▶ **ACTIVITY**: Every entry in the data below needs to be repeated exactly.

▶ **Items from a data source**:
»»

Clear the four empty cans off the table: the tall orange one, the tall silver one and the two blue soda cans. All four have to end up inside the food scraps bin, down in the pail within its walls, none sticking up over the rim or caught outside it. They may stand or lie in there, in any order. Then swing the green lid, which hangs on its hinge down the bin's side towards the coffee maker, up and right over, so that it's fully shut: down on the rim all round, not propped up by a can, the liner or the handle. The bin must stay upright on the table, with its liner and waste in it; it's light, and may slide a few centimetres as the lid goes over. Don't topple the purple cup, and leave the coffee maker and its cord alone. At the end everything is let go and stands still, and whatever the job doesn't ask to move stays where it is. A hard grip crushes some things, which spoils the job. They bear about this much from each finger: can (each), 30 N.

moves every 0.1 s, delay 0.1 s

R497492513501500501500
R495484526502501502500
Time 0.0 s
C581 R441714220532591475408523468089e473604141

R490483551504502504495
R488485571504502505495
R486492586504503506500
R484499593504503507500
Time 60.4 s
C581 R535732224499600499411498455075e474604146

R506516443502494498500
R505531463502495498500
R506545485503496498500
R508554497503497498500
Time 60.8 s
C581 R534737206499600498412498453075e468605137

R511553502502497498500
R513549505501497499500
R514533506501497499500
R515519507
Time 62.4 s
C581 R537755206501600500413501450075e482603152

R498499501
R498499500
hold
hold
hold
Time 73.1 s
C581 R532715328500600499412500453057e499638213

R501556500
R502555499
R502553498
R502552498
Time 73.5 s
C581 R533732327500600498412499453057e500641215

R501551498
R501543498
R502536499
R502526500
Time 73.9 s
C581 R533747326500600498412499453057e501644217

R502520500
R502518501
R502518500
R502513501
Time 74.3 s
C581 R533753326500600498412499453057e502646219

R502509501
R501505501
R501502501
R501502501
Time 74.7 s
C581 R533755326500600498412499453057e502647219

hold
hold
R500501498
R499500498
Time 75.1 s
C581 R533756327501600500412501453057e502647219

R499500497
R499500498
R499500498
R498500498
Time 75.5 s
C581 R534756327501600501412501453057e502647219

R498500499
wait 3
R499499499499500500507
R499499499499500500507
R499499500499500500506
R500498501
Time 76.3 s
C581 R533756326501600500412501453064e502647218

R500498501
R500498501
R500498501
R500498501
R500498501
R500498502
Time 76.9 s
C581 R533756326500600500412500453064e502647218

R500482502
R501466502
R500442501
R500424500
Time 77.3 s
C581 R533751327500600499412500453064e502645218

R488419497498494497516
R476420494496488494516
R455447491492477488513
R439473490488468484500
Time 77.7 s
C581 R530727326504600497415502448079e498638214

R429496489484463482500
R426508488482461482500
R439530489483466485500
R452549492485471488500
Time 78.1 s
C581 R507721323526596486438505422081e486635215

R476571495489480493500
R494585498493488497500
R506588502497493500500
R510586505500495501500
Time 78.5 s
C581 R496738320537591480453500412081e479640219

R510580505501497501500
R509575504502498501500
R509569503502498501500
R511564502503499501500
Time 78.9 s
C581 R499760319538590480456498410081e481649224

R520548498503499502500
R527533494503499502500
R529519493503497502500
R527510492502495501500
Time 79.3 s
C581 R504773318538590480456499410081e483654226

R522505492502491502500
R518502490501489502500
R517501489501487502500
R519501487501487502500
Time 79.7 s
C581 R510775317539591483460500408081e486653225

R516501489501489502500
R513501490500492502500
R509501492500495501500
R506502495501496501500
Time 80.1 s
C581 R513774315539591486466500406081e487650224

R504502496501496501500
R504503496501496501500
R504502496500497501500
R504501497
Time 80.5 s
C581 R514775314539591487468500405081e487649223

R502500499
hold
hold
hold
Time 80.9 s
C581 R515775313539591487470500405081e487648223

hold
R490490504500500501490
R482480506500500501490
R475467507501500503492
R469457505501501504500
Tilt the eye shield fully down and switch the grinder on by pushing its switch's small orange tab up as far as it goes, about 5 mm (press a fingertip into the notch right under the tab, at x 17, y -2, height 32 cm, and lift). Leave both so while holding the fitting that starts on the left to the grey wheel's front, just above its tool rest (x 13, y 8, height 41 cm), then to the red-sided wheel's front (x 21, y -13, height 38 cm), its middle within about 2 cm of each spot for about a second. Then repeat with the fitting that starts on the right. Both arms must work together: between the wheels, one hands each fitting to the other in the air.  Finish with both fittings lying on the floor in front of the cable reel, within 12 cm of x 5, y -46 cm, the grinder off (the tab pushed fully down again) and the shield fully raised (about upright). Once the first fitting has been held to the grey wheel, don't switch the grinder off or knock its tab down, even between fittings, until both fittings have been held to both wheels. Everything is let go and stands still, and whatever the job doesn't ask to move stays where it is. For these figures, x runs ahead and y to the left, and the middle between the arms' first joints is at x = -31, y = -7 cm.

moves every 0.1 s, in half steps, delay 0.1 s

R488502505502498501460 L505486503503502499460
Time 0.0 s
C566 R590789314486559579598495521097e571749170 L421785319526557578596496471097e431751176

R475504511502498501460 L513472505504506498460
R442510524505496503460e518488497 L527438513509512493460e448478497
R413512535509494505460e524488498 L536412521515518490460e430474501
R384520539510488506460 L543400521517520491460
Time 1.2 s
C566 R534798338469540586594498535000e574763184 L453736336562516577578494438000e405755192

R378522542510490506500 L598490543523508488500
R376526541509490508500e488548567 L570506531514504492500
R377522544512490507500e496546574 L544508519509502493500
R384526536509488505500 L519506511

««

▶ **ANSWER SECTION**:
Clear the four empty cans off the table: the tall orange one, the tall silver one and the two blue soda cans. All four have to end up inside the food scraps bin, down in the pail within its walls, none sticking up over the rim or caught outside it. They may stand or lie in there, in any order. Then swing the green lid, which hangs on its hinge down the bin's side towards the coffee maker, up and right over, so that it's fully shut: down on the rim all round, not propped up by a can, the liner or the handle. The bin must stay upright on the table, with its liner and waste in it; it's light, and may slide a few centimetres as the lid goes over. Don't topple the purple cup, and leave the coffee maker and its cord alone. At the end everything is let go and stands still, and whatever the job doesn't ask to move stays where it is. A hard grip crushes some things, which spoils the job. They bear about this much from each finger: can (each), 30 N.

moves every 0.1 s, delay 0.1 s

R497492513501500501500
R495484526502501502500
Time 0.0 s
C581 R441714220532591475408523468089e473604141

R490483551504502504495
R488485571504502505495
R486492586504503506500
R484499593504503507500
Time 60.4 s
C581 R535732224499600499411498455075e474604146

R506516443502494498500
R505531463502495498500
R506545485503496498500
R508554497503497498500
Time 60.8 s
C581 R534737206499600498412498453075e468605137

R511553502502497498500
R513549505501497499500
R514533506501497499500
R515519507
Time 62.4 s
C581 R537755206501600500413501450075e482603152

R498499501
R498499500
hold
hold
hold
Time 73.1 s
C581 R532715328500600499412500453057e499638213

R501556500
R502555499
R502553498
R502552498
Time 73.5 s
C581 R533732327500600498412499453057e500641215

R501551498
R501543498
R502536499
R502526500
Time 73.9 s
C581 R533747326500600498412499453057e501644217

R502520500
R502518501
R502518500
R502513501
Time 74.3 s
C581 R533753326500600498412499453057e502646219

R502509501
R501505501
R501502501
R501502501
Time 74.7 s
C581 R533755326500600498412499453057e502647219

hold
hold
R500501498
R499500498
Time 75.1 s
C581 R533756327501600500412501453057e502647219

R499500497
R499500498
R499500498
R498500498
Time 75.5 s
C581 R534756327501600501412501453057e502647219

R498500499
wait 3
R499499499499500500507
R499499499499500500507
R499499500499500500506
R500498501
Time 76.3 s
C581 R533756326501600500412501453064e502647218

R500498501
R500498501
R500498501
R500498501
R500498501
R500498502
Time 76.9 s
C581 R533756326500600500412500453064e502647218

R500482502
R501466502
R500442501
R500424500
Time 77.3 s
C581 R533751327500600499412500453064e502645218

R488419497498494497516
R476420494496488494516
R455447491492477488513
R439473490488468484500
Time 77.7 s
C581 R530727326504600497415502448079e498638214

R429496489484463482500
R426508488482461482500
R439530489483466485500
R452549492485471488500
Time 78.1 s
C581 R507721323526596486438505422081e486635215

R476571495489480493500
R494585498493488497500
R506588502497493500500
R510586505500495501500
Time 78.5 s
C581 R496738320537591480453500412081e479640219

R510580505501497501500
R509575504502498501500
R509569503502498501500
R511564502503499501500
Time 78.9 s
C581 R499760319538590480456498410081e481649224

R520548498503499502500
R527533494503499502500
R529519493503497502500
R527510492502495501500
Time 79.3 s
C581 R504773318538590480456499410081e483654226

R522505492502491502500
R518502490501489502500
R517501489501487502500
R519501487501487502500
Time 79.7 s
C581 R510775317539591483460500408081e486653225

R516501489501489502500
R513501490500492502500
R509501492500495501500
R506502495501496501500
Time 80.1 s
C581 R513774315539591486466500406081e487650224

R504502496501496501500
R504503496501496501500
R504502496500497501500
R504501497
Time 80.5 s
C581 R514775314539591487468500405081e487649223

R502500499
hold
hold
hold
Time 80.9 s
C581 R515775313539591487470500405081e487648223

hold
R490490504500500501490
R482480506500500501490
R475467507501500503492
R469457505501501504500
Tilt the eye shield fully down and switch the grinder on by pushing its switch's small orange tab up as far as it goes, about 5 mm (press a fingertip into the notch right under the tab, at x 17, y -2, height 32 cm, and lift). Leave both so while holding the fitting that starts on the left to the grey wheel's front, just above its tool rest (x 13, y 8, height 41 cm), then to the red-sided wheel's front (x 21, y -13, height 38 cm), its middle within about 2 cm of each spot for about a second. Then repeat with the fitting that starts on the right. Both arms must work together: between the wheels, one hands each fitting to the other in the air.  Finish with both fittings lying on the floor in front of the cable reel, within 12 cm of x 5, y -46 cm, the grinder off (the tab pushed fully down again) and the shield fully raised (about upright). Once the first fitting has been held to the grey wheel, don't switch the grinder off or knock its tab down, even between fittings, until both fittings have been held to both wheels. Everything is let go and stands still, and whatever the job doesn't ask to move stays where it is. For these figures, x runs ahead and y to the left, and the middle between the arms' first joints is at x = -31, y = -7 cm.

moves every 0.1 s, in half steps, delay 0.1 s

R488502505502498501460 L505486503503502499460
Time 0.0 s
C566 R590789314486559579598495521097e571749170 L421785319526557578596496471097e431751176

R475504511502498501460 L513472505504506498460
R442510524505496503460e518488497 L527438513509512493460e448478497
R413512535509494505460e524488498 L536412521515518490460e430474501
R384520539510488506460 L543400521517520491460
Time 1.2 s
C566 R534798338469540586594498535000e574763184 L453736336562516577578494438000e405755192

R378522542510490506500 L598490543523508488500
R376526541509490508500e488548567 L570506531514504492500
R377522544512490507500e496546574 L544508519509502493500
R384526536509488505500 L519506511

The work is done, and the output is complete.